En Latinoamérica lo que se llegó a denominar como grito por la democracia a finales de los años 80 del
siglo XX, y el cambio hacia una recuperación de derechos fundamentales, dieron la posibilidad para la
restauración constitucional y la reivindicación del Estado de Derecho. Este proceso, como lo indicamos
antes, se vio complementado con el impulso de movimientos y protestas sociales, muchos en contra del
neoliberalismo ya activo desde las dictaduras y que buscaron nacionalizar los beneficios democráticos
de sectores estratégicos de la economía, como en el caso boliviano de la guerra del gas y del agua en
contra de transnacionales explotadoras de dichos recursos. Movimientos indígenas confederados como
CONAIE en Ecuador se lanzan en contra de gobiernos afines al capitalismo salvaje de la época y a
aquellos tratados de libre comercio con beneficios parcializados a países industrializados. Es una época
de movilizaciones que dan lugar a proyectos como los del socialismo del siglo XXI desde el liderazgo
de Hugo Chaves en Venezuela. Todas las crisis tuvieron unas manifestaciones en los paros cívicos y
bloqueos de multitudes (Ibarra, 2004).
pág. 11713
Todos estos procesos que significan una gran incidencia democrática de base, van a suscitar reacciones
desde sectores de clases poderosas que apoyadas en el capital internacional y de base en países de
economías muy fuertes, regeneran una derecha internacional que cobra fuerza luego de los eventos del
2001 cuando son derribadas las torres gemelas en Nueva York. Desde allí cualquier contradictor es
tachado de terrorista y colocado en una lista de terrorista y de gobiernos protectores del terrorismo.

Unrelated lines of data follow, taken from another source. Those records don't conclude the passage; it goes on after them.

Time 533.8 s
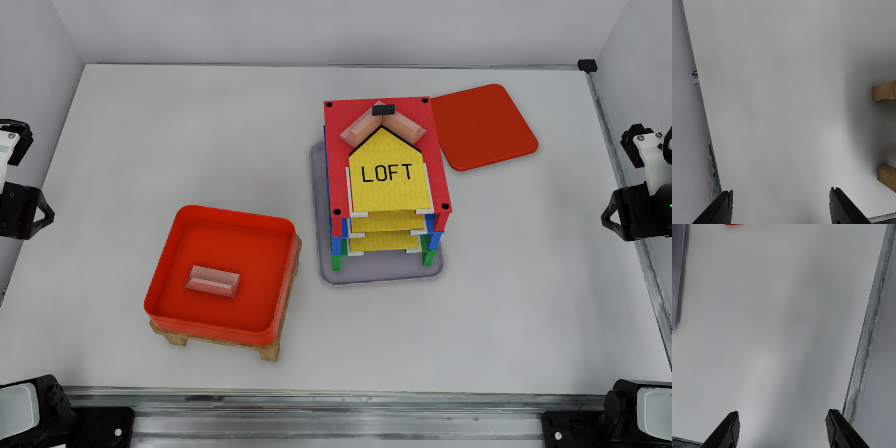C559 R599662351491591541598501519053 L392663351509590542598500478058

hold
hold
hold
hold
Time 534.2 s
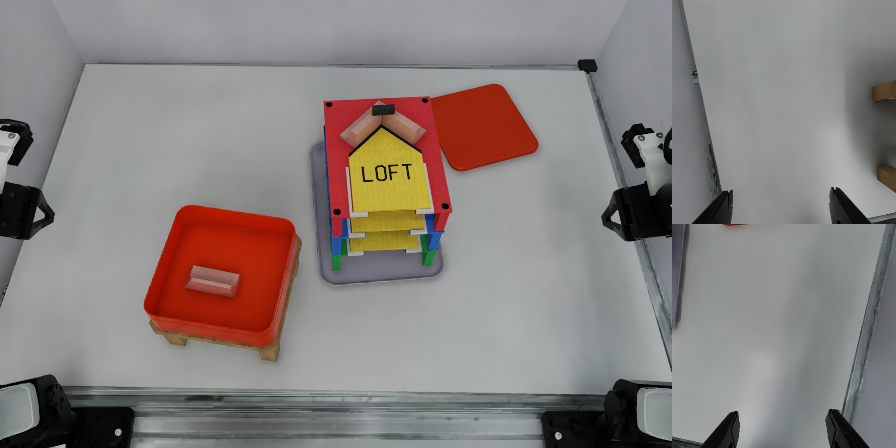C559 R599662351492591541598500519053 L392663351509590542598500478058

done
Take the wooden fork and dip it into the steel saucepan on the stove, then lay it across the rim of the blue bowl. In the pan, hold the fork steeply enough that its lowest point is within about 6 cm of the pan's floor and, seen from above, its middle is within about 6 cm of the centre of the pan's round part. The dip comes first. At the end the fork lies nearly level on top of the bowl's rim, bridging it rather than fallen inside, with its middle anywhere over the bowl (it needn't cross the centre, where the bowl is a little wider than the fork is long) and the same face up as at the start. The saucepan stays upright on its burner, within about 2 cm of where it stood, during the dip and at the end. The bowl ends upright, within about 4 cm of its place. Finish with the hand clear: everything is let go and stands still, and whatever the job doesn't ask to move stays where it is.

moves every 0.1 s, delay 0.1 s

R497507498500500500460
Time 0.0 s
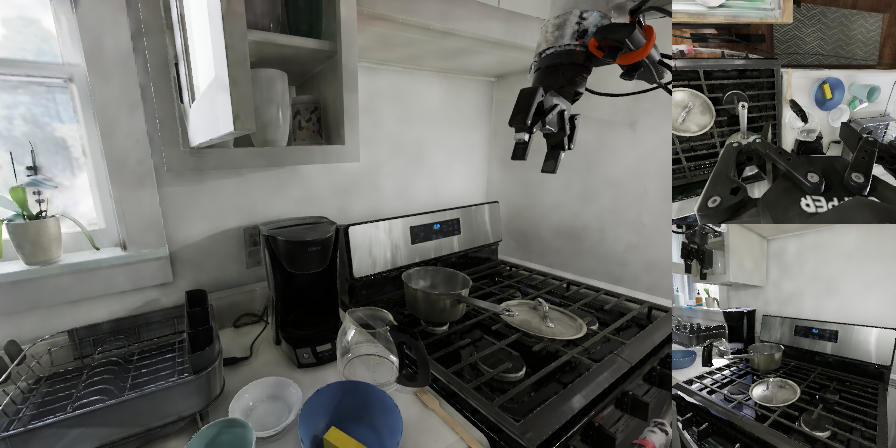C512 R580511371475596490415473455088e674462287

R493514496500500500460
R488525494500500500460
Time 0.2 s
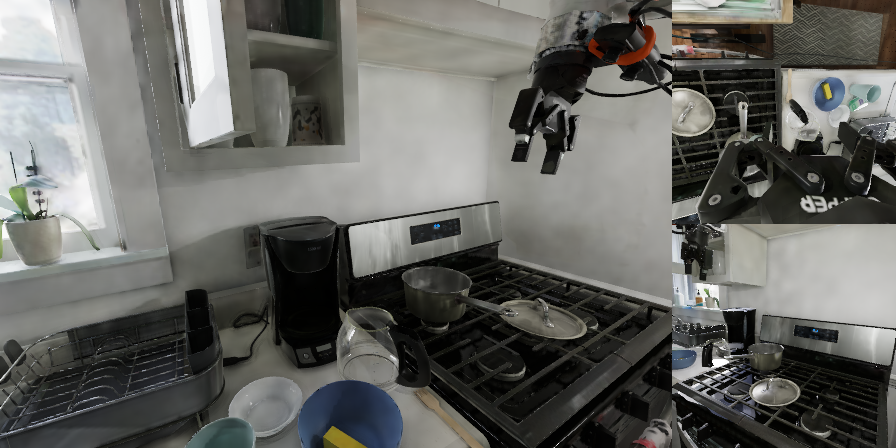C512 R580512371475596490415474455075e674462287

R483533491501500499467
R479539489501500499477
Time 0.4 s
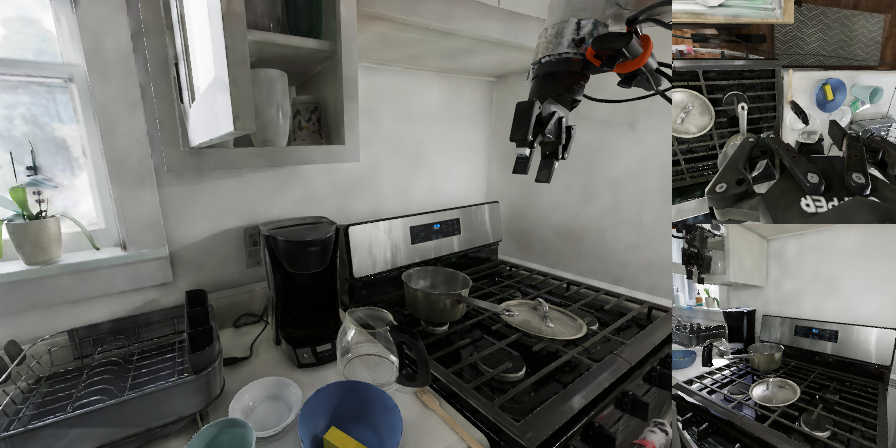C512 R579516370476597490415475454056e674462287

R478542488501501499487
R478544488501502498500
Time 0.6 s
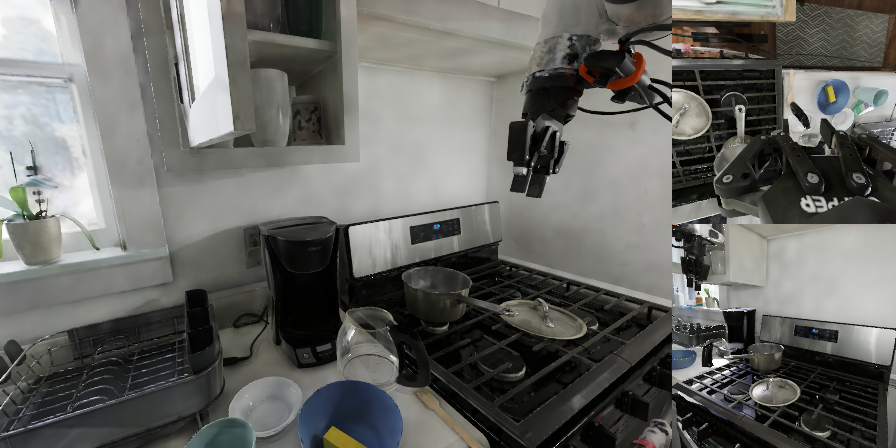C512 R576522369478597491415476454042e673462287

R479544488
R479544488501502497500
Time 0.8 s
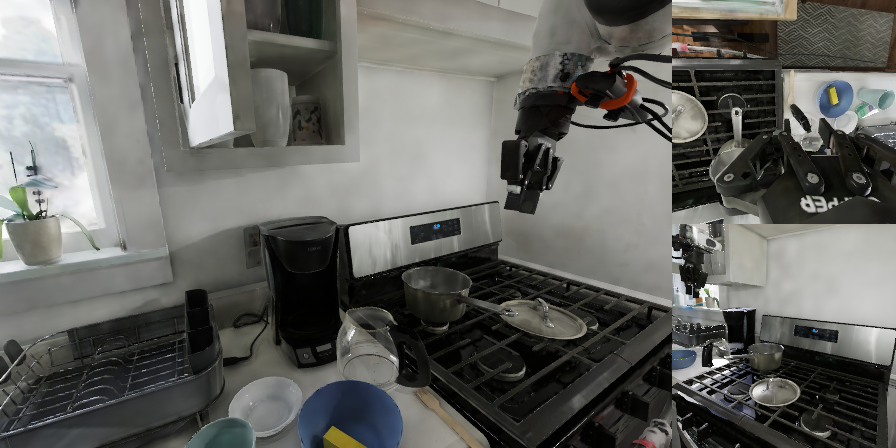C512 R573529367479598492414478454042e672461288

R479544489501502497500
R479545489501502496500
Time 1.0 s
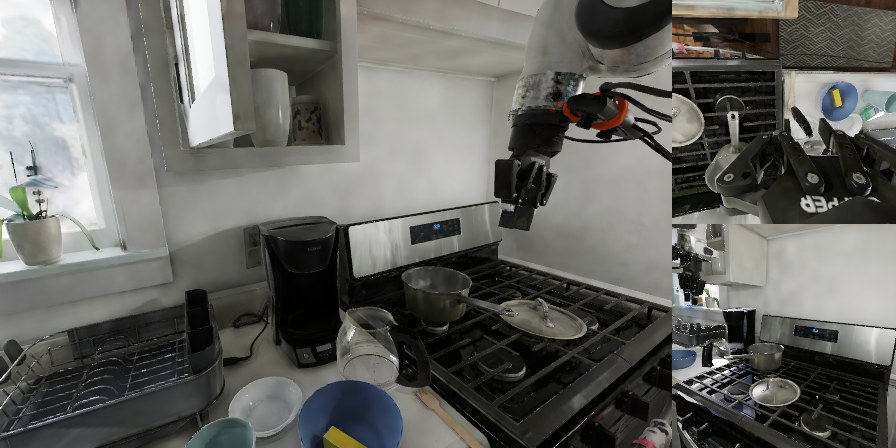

Hablamos aquí de muchos de los procesos en los que la tensión entre democracia y totalitarismos se
marcan dentro de la lucha política y que generan conflicto y guerra. Hoy se amplía dicha tensión en
donde el interés capitalista o de la economía de mercado, se ve en contra del progresismo que representa
una línea más democrática y de control económico por los estados.
Una educación intercultural se ve sometida a estos vaivenes de los regímenes que pueden ver en lo
multicultural una amenaza, o, por otro lado, regímenes que pueden defender la diversidad. Esto significa
riesgos a la continuidad de políticas educativas, además por las prioridades estatales se financiar guerra
y defensa nacionales, en detrimento de políticas educativas sólidas en inversión de infraestructura y de
docencia.
2. La prevalencia racista
El escenario escolar, como reflejo social, se ve afectado, o es continuidad, de prácticas afianzadas en la
cultura desigual, vertical y jerárquica, que podemos atribuir a la lógica de la historia emanada y
afianzada desde la “egología” y la “teología”, que se suman desde la universalización cristiana y del
conocimiento científico para nutrir la geopolítica del conocimiento. Esto que se extrae de las reflexiones
del filósofo Walter Mignolo (2007), está sustentada en posiciones racistas como una continuidad
histórica del eurocentrismo que se justificó en una lógica de la historia, que colocó a Europa como
culmen de la racionalidad y de la salvación cristiana a través de la evangelización. En el siglo XIX todo
se refuerza con las medidas de superación de la tensión entre civilización o barbarie, con lo que muchos
pueblos originarios son sometidos a exterminio y repliegue fronterizo. La llamada independencia de
América fue todo un proceso liderado por el criollismo que replicó todo lo señalizado desde los intereses
de potencia particularmente de origen inglés y francés, con una continua segregación y repliegue de
sociedades originarias y afrodescendientes.
pág. 11714
El racismo prevalece en la vida cotidiana y en la política educativa, que solo logra ser moderada a partir
de 1948, con la Declaración Universal de los Derechos Humanos y de las derivaciones de Derechos
civiles y políticos, muchos procesos desde las luchas afro en Estados Unidos. El racismo se modera,
pero no es eliminado. Tendremos aquí, como en muchos casos, la imposición de normas, pero poco de
su aplicación real. La cultura se resiste a cambios drásticos y permanece la costumbre en un ethos
negativo a dichos cambios.
Este racismo se mantiene en todos los lugares, sumado al miedo a los pobres, tan manifiesto en las
revueltas sociales de los llamados “estallidos sociales” en Chile, 2019, y Colombia, 2021, en donde las
barreras sociales en zonas urbanas se ven marcadas sica y simbólicamente, en muchos casos
amparadas en las tensiones de los derechos humanos agudizadas por la crisis de pandemia (el derecho
a la protesta vs el derechos al trabajo o la libre movilidad o al mercado…)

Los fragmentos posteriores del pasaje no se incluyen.